Quand la critique n’est pas faite par un homme de semblable portée,—par un homme qui a fait ses preuves,—et son chef d’œuvre, comme disent les compagnons du devoir,—c’est un métier un peu plus humble que ne semblent le croire ceux qui l’exercent.—C’est,—on l’a dit avec raison,—le métier de chiffonniers, qui gagnent leur vie en cherchant des ordures.—Le premier des critiques est immédiatement au-dessous du dernier des producteurs,—et le ton de supériorité que prennent ces messieurs à l’égard des écrivains les plus distingués a pour eux-mêmes le désagrément d’être parfaitement ridicules.
Vous me permettrez, mon cher Sue, d’être un peu aussi critique et envieux, et de me venger sur quelques-unes de vos lignes du succès de vos ouvrages.
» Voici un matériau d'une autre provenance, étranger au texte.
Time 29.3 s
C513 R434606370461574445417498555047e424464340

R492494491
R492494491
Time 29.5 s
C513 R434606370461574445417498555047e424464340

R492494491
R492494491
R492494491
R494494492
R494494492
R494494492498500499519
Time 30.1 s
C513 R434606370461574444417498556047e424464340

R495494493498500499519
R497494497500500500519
Si je parle souvent des fleurs et des arbres,—et des prairies, et des bois, et de la mer,—c’est que c’est là que s’est passée toute ma jeunesse et que se passe encore la meilleure partie de ma vie.—Aussi, suis-je fort expert en ces choses,-et n’est-il personne qui me puisse prendre, en aucun de mes livres, à donner à une fleur une autre couleur que la sienne,—ou à la faire épanouir en une autre saison que celle qui lui a été assignée par la nature.—Je les connais parce que je les aime,—parce que je vis avec elles.—Si je vous dis aujourd’hui que les cerisiers sont en fleurs,—ce n’est pas un effet de style que je cherche, c’est que j’ai dans mon jardin des cerisiers en fleurs, et que je viens de quitter la plume pour les aller voir un moment, c’est que c’est pour moi un événement, et des plus importants, qu’une belle journée de soleil.
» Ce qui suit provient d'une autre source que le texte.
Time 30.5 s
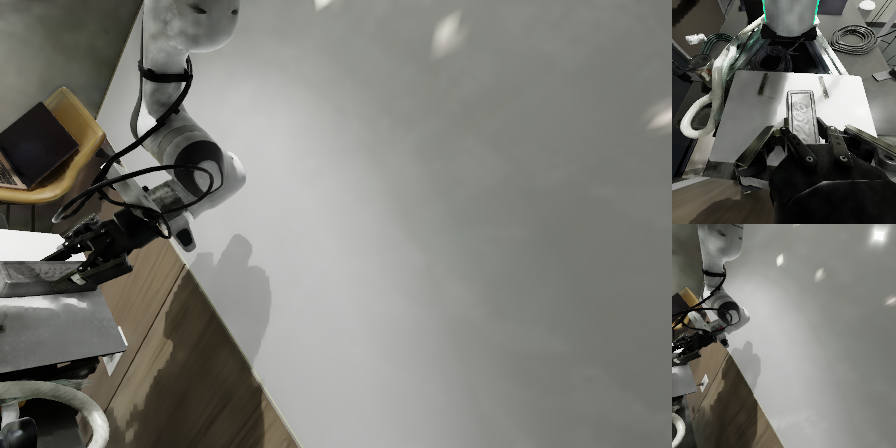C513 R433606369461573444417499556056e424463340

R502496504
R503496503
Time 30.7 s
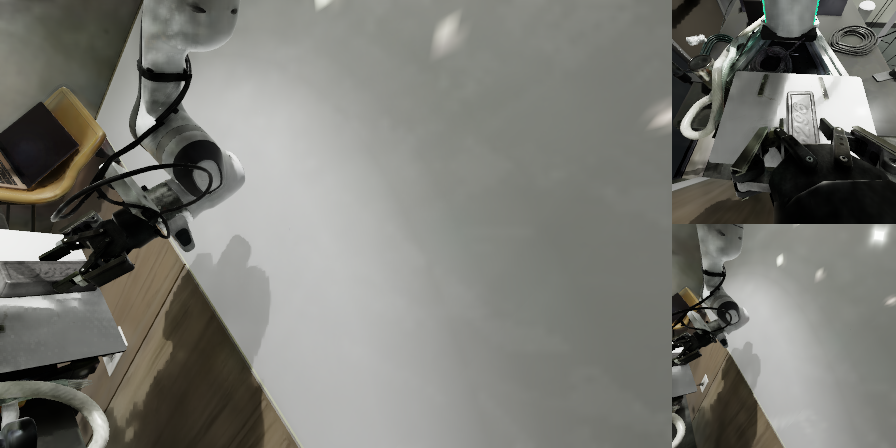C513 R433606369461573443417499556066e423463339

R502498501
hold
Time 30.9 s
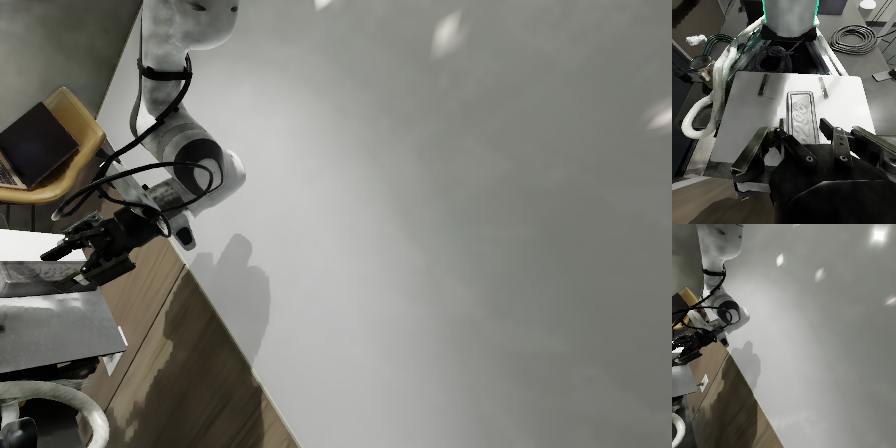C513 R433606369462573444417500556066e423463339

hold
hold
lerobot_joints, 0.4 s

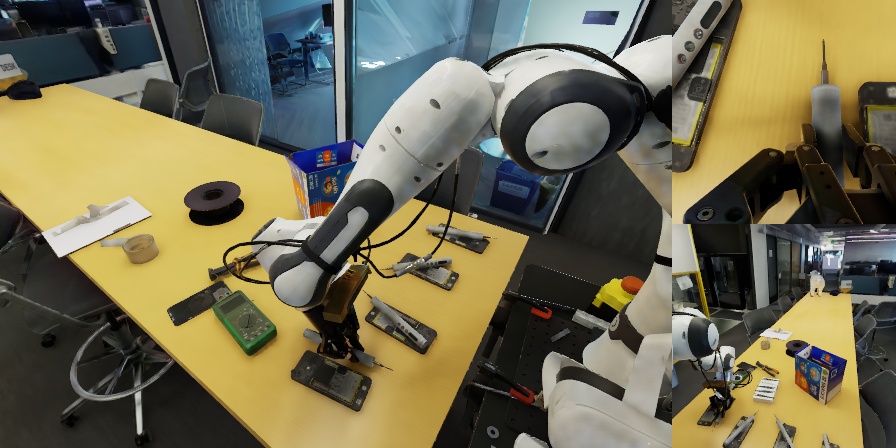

Comment, vous,—vous qui avez des fleurs et une serre dans votre charmante retraite,—vous avez commis les énormités que voici:
Vous faites fleurir non-seulement l’aubépine en même temps que les premières violettes, mais encore—l’héliotrope et le jasmin,—vous faites des bouquets dont chacune des fleurs qui les composent est séparée des autres par deux ou trois mois.
Mais je vois la source de votre erreur,—vous êtes un jardinier fashionable,—vous vous en êtes rapporté à votre serre, qui vous a trompé—en vous donnant en mars des fleurs du mois de juin et du mois de juillet.
Mais il y a quelque part un homme qui, depuis une dizaine d’années que je fais par-ci par-là quelques livres,—a passé une partie de sa vie à me reprocher de parler trop des fleurs et de parler trop de moi,—qu’il soit content, je vais un peu parler de lui.—Je l’attendais au coin de la première phrase qu’il ferait lui-même.